Regardless of what Curtin wants, the decision ultimately lies with the club’s front office led by sporting director Ernst Tanner, adding another layer of potential friction to proceedings: “I think anywhere in the world, the head coach would have a say in what's up with this captain. I think there was a miscommunication for sure. So we'll see how that plays out.”

Heightening stakes even further is the fact that two-time MLS All-Star and one-time MLS Best XI defender Kai Wagner – who missed Saturday’s match due to suspension for violating the league’s anti-discrimination policy – is also now out of contract and reportedly leaving the club.

Star striker Julián Carranza could be out the door as well, having garnered transfer interest from abroad.

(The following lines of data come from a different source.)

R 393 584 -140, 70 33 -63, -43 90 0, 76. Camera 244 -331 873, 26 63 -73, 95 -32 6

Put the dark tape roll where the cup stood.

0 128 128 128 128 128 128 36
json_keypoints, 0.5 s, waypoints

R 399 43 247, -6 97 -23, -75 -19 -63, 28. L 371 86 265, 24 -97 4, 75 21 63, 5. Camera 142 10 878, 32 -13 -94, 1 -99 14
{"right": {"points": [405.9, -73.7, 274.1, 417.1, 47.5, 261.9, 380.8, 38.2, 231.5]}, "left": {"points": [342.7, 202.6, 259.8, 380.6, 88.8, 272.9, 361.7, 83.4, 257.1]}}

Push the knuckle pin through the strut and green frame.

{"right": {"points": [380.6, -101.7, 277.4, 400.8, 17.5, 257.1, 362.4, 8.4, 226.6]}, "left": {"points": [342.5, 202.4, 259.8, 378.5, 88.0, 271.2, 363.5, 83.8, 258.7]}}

"Look, every offseason there's going to be changes," said Curtin, referencing Wagner and Carranza's possible departures. "Hopefully they're not drastic and hopefully they're well thought out."

Heads held high

If multiple key pieces do leave the Union, it could mean the end of an era of unprecedented success, albeit one that hasn’t resulted in the ultimate prize: MLS Cup. The team has made six-straight postseason trips, earned a 2020 Supporters’ Shield, and nearly climbed the final mountaintop last season with a run to MLS Cup that ended in a heartbreaking penalty-kick shootout loss at LAFC. Still, they've never put all the pieces together when it counts most.

But no matter what the future holds, Curtin is proud of the way his team performed both this season and in seasons past, consistently going toe-to-toe with MLS' best despite a payroll that’s reportedly in the lower half of the league.

“That's what pro sports are. It only ends perfect for one team, and there's 29 teams in our league, so it's really difficult to win and then get over that final hump,” said Curtin.

“So look, our group punches above their weight. We give everything, my players absolutely give everything for the badge, give everything for the fans. And yeah, we're underdogs in the majority of our big games. I know when we're favorites, I know when we're underdogs and I can't ever be upset with how my players performed. I think our record over the last five, six years speaks for itself, and our players give me everything. So I can't be mad at them. I sleep easy at night knowing that we do the absolute best we possibly can with what we have.”